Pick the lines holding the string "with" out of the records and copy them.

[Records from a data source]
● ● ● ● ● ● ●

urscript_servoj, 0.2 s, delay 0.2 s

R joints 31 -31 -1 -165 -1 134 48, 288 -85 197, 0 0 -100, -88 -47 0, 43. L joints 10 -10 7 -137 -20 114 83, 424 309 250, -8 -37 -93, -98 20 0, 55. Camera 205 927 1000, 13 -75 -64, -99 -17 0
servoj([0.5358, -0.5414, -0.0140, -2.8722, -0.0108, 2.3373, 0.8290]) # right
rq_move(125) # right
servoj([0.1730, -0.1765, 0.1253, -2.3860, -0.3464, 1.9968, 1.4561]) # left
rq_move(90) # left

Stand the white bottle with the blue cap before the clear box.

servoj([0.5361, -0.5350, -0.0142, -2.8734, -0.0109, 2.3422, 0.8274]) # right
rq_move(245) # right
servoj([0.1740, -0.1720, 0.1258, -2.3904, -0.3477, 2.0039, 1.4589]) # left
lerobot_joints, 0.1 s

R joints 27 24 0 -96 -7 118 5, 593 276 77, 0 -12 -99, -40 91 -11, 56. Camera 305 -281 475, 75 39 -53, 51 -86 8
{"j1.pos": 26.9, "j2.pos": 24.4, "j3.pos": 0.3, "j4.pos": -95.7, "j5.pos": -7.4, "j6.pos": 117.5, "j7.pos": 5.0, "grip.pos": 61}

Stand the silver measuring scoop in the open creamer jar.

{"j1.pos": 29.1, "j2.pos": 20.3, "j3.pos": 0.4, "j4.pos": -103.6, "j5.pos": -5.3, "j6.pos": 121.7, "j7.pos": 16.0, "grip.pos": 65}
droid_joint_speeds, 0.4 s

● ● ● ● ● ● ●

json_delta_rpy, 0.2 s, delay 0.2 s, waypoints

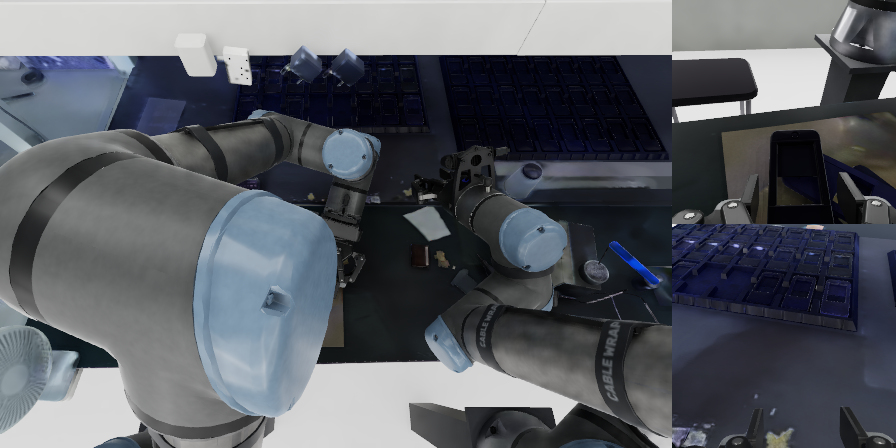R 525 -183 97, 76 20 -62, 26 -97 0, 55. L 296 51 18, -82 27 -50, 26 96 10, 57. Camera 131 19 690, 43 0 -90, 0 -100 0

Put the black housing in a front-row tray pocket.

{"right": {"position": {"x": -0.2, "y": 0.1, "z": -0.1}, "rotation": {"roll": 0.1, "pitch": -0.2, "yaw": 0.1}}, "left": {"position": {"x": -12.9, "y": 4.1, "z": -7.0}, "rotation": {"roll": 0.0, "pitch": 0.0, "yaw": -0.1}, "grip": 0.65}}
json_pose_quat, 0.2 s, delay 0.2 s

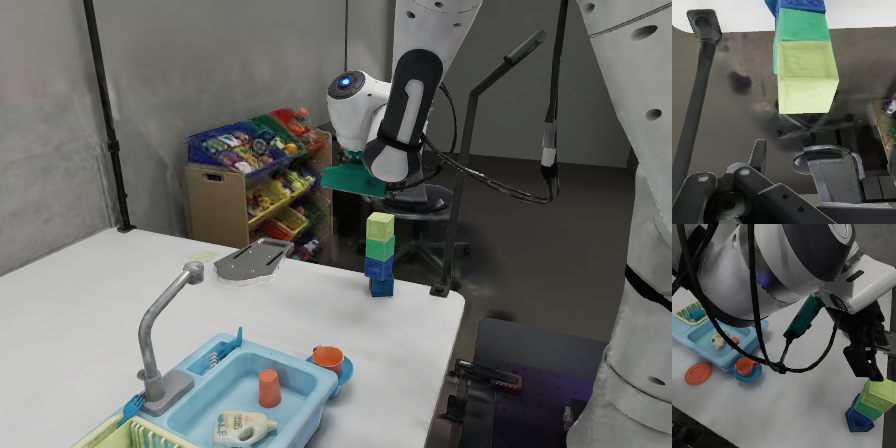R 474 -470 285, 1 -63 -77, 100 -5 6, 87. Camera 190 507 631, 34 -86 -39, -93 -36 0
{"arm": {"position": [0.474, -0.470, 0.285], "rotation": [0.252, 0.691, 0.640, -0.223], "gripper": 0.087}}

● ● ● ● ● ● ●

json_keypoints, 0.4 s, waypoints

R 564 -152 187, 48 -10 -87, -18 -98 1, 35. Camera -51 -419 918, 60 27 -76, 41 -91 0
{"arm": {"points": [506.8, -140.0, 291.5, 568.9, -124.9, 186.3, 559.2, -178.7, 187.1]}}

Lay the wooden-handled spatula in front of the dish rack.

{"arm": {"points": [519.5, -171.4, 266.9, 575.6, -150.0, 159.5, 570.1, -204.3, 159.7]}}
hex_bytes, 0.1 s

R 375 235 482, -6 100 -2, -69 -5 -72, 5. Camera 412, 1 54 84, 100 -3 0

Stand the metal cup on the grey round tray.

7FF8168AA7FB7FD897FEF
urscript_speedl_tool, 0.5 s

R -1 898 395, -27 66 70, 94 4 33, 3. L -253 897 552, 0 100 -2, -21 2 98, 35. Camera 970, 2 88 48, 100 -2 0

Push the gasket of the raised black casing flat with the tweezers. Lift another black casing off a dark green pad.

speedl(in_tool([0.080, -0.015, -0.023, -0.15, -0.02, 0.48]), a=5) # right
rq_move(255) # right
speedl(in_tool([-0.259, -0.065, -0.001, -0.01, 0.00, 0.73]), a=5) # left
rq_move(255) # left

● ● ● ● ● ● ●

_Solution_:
Stand the white bottle with the blue cap before the clear box.
Push the gasket of the raised black casing flat with the tweezers. Lift another black casing off a dark green pad.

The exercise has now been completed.